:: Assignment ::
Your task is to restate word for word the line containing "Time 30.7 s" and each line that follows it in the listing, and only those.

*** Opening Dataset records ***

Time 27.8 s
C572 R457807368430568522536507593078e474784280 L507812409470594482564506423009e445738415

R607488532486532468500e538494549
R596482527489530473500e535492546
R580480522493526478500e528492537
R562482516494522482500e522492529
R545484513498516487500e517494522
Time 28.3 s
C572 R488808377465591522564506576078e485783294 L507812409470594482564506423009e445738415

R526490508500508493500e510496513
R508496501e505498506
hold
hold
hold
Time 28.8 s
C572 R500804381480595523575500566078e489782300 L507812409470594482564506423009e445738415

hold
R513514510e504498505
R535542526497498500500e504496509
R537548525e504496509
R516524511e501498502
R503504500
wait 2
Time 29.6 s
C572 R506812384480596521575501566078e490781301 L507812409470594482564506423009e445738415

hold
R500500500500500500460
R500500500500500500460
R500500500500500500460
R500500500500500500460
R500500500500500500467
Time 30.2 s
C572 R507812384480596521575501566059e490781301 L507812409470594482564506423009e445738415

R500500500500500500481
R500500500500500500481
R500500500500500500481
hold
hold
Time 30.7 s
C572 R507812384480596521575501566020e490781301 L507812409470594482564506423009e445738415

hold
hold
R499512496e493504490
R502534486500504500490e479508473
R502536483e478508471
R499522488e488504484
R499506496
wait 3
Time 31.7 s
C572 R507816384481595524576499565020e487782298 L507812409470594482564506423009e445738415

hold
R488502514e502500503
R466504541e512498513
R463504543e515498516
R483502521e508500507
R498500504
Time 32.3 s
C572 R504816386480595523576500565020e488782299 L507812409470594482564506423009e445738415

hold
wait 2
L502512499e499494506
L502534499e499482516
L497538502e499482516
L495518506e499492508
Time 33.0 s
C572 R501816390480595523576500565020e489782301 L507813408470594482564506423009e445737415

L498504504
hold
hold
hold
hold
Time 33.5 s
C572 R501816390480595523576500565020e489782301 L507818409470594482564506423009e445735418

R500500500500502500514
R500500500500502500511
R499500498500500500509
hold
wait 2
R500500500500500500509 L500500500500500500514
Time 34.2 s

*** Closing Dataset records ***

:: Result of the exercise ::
Time 30.7 s
C572 R507812384480596521575501566020e490781301 L507812409470594482564506423009e445738415

hold
hold
R499512496e493504490
R502534486500504500490e479508473
R502536483e478508471
R499522488e488504484
R499506496
wait 3
Time 31.7 s
C572 R507816384481595524576499565020e487782298 L507812409470594482564506423009e445738415

hold
R488502514e502500503
R466504541e512498513
R463504543e515498516
R483502521e508500507
R498500504
Time 32.3 s
C572 R504816386480595523576500565020e488782299 L507812409470594482564506423009e445738415

hold
wait 2
L502512499e499494506
L502534499e499482516
L497538502e499482516
L495518506e499492508
Time 33.0 s
C572 R501816390480595523576500565020e489782301 L507813408470594482564506423009e445737415

L498504504
hold
hold
hold
hold
Time 33.5 s
C572 R501816390480595523576500565020e489782301 L507818409470594482564506423009e445735418

R500500500500502500514
R500500500500502500511
R499500498500500500509
hold
wait 2
R500500500500500500509 L500500500500500500514
Time 34.2 s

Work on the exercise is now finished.